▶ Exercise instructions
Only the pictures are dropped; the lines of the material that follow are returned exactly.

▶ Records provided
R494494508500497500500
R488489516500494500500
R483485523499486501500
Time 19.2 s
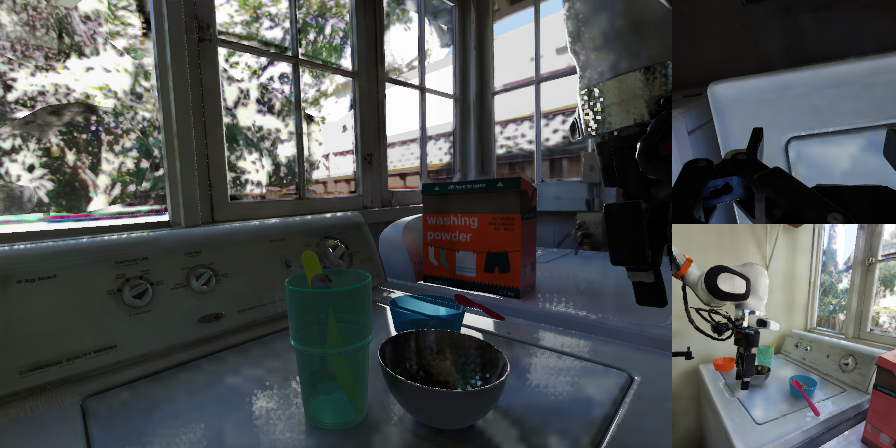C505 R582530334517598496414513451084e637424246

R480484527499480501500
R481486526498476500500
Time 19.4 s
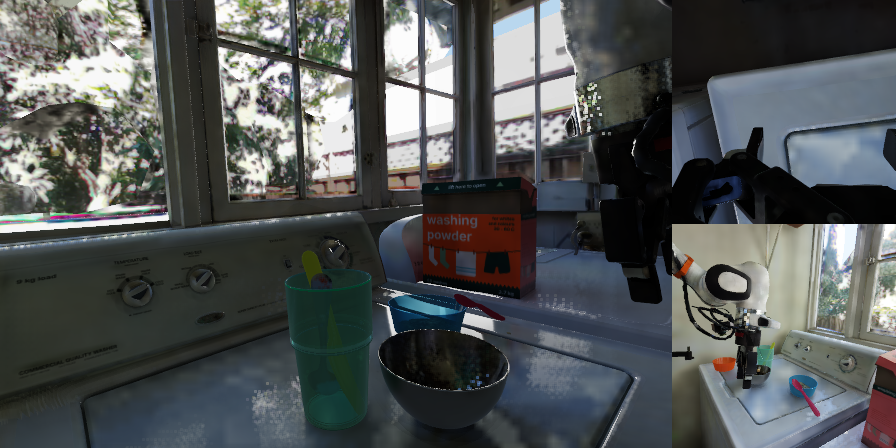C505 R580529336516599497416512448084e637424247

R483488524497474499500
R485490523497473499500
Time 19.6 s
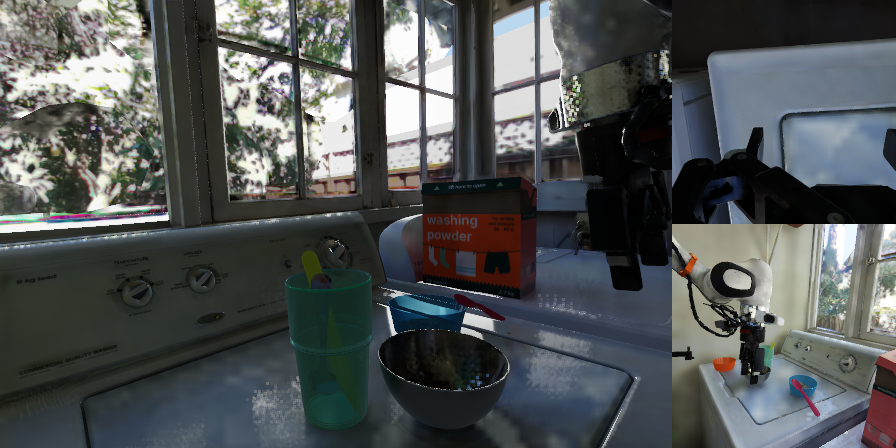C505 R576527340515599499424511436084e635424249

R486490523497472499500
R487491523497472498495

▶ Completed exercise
R494494508500497500500
R488489516500494500500
R483485523499486501500
Time 19.2 s
C505 R582530334517598496414513451084e637424246

R480484527499480501500
R481486526498476500500
Time 19.4 s
C505 R580529336516599497416512448084e637424247

R483488524497474499500
R485490523497473499500
Time 19.6 s
C505 R576527340515599499424511436084e635424249

R486490523497472499500
R487491523497472498495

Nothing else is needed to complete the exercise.